Winning work is important, but winning unsustainable work rarely ends well. Contractors and estimators may benefit from asking a simple question before submitting a bid: Is this project realistically deliverable at this price? Competitive pressure is real, but long-term stability often depends on disciplined pricing decisions.
2. Understand the risks written into the contract.
Before a project begins, it is worth taking time to identify which risks the contract places on each party. Ground conditions, design responsibility, programme delays, and supply chain issues should all be clearly understood. Surprises during construction are difficult enough without discovering that unexpected risks were quietly accepted at the start.
3. Maintain strong payment discipline.
Cashflow problems often appear before other warning signs. Submitting payment claims correctly, responding promptly to payment schedules, and addressing delays early can prevent financial pressure from escalating unnecessarily.
4. Document changes and instructions carefully.
Many disagreements arise not from the work itself but from uncertainty about what was instructed. Ensuring that variations, instructions, and key discussions are recorded clearly can prevent confusion later in the project.
5. Keep a close eye on project signals.
Slow payment cycles, repeated programme adjustments, or increasing disputes between parties are often early indicators that a project is becoming strained. Recognising these signals early allows teams to address issues before they grow into larger problems.
None of these actions are complicated. Yet they can make a significant difference when projects begin to encounter pressure.
A Moment for Reflection
None of the current industry conditions and the sector reactions suggests that contractor failure is inevitable. Many companies continue to deliver successful projects despite difficult conditions, supported by strong management, careful commercial oversight, and collaborative project teams.

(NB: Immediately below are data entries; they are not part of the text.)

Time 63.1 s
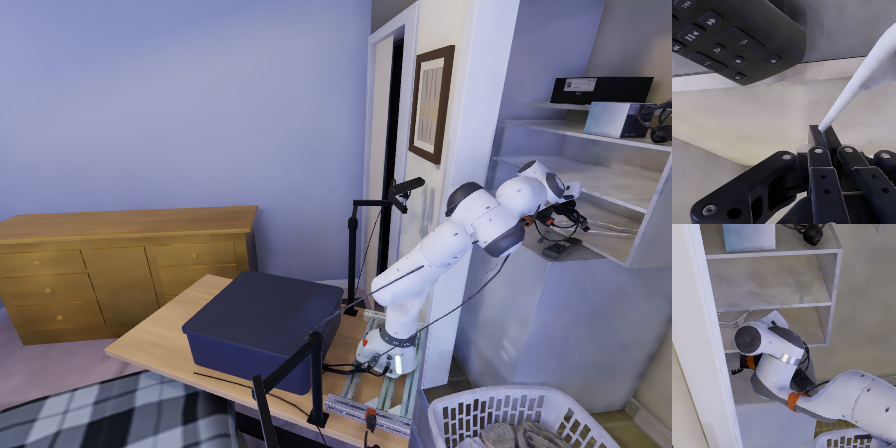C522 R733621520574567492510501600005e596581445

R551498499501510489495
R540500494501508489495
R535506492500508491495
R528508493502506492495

But the recurring pattern of insolvencies across the sector does invite a moment of reflection.
If the same issues continue to appear, from the thin margins, high risk transfer, to intense competition, it may be worth asking whether the industry is comfortable with the system it has created.
Construction has always required resilience. But resilience alone cannot carry an industry forever. Sometimes progress begins with a simple acknowledgement: that certain patterns we see today are not isolated events, but signals of how the system itself operates.
Recognising those patterns is often the first step toward building something stronger.